Once Syubbanul Wathan was considered mainstream, it began attracting teenage Muslims. Administrators of the organization then decided to create a division dedicated to scouting, called Ahlul Wathan, as many other youth organizations during the time owned the scouting division. After NU, the traditionalist organization, was established on January 31, 1926, the popularity of Syubbanul Wathan had fallen, due to certain members becoming more active within NU. The youth organization, however, didn't directly become part of the NU structure. With the initiative of Abdullah Ubaid, finally, in 1931, Nahdlatul Ulama Youth Union (PPNU) was formed at the extension of Syubbanul Wathan. On December 14, 1932, it was transformed into Pemuda Nahdlatul Ulama (PNU). In 1934 it was reorganized again to Ansor Nahdlatul Oelama (ANO). Although ANO had been acknowledged as a part of NU, it wasn't formally listed in the NU structure, and the connection between the two remained unofficial.

===Ansor Nahdlatul Oelama (ANO) era===
Up until the time, the association between ANO and NU was considered informal. During the 9th NU Congress in Banyuwangi on April 24, 1934, ANO was formally accepted and ratified as NU youth wing by the board members. Thus the date is considered the official formation date of the movement as a whole. During the whole process, ANO Malang chapter had clandestinely formed a scouting organization called Ansor Nahdlatul Ulama Front (Banoe), which later developed into Multipurpose Front (Banser). During the 2nd ANO Congress in Malang in 1937, Banoe made its first official appearance in a marching line with uniform, led by the commander Syamsul Islam, who was also the chairman of ANO Malang chapter. Banser was officially established at the Congress as a military wing of ANO.

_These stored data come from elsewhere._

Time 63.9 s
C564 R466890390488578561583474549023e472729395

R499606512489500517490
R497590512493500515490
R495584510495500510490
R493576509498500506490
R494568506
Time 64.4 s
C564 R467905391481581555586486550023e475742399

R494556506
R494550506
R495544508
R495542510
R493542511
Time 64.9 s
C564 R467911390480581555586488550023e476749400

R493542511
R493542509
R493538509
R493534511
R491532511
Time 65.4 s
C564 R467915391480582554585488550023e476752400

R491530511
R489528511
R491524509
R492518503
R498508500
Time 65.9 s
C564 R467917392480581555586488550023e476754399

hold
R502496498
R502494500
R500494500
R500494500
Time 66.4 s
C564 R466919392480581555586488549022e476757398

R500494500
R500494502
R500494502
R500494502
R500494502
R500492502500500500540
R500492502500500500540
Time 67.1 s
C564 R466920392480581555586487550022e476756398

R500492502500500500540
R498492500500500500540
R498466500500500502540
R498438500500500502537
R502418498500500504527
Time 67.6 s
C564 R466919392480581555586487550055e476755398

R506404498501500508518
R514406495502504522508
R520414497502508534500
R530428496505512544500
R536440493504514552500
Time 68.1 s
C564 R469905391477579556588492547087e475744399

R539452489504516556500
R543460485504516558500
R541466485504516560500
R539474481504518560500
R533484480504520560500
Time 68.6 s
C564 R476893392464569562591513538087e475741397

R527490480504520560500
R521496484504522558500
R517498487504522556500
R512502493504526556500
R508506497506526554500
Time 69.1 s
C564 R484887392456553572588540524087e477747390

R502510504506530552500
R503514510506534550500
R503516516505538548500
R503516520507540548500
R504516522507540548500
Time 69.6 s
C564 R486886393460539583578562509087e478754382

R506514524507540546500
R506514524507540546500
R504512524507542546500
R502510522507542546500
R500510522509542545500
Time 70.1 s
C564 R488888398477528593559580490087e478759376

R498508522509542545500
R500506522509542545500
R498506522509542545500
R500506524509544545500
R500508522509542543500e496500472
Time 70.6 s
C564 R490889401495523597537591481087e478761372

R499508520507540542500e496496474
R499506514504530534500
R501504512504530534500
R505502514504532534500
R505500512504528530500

During the Japanese occupation, youth organizations including ANO were muzzled by the Japanese occupational administration. After the Indonesian National Revolution, the figure of ANO Surabaya chapter, Chusaini Tiway had proposed an idea to revitalize ANO. It was met with positive response from Wachid Hasyim, the Minister of Religious Affairs during the time, and ANO was reestablished with the new name Ansor Youth Movement on December 14, 1949.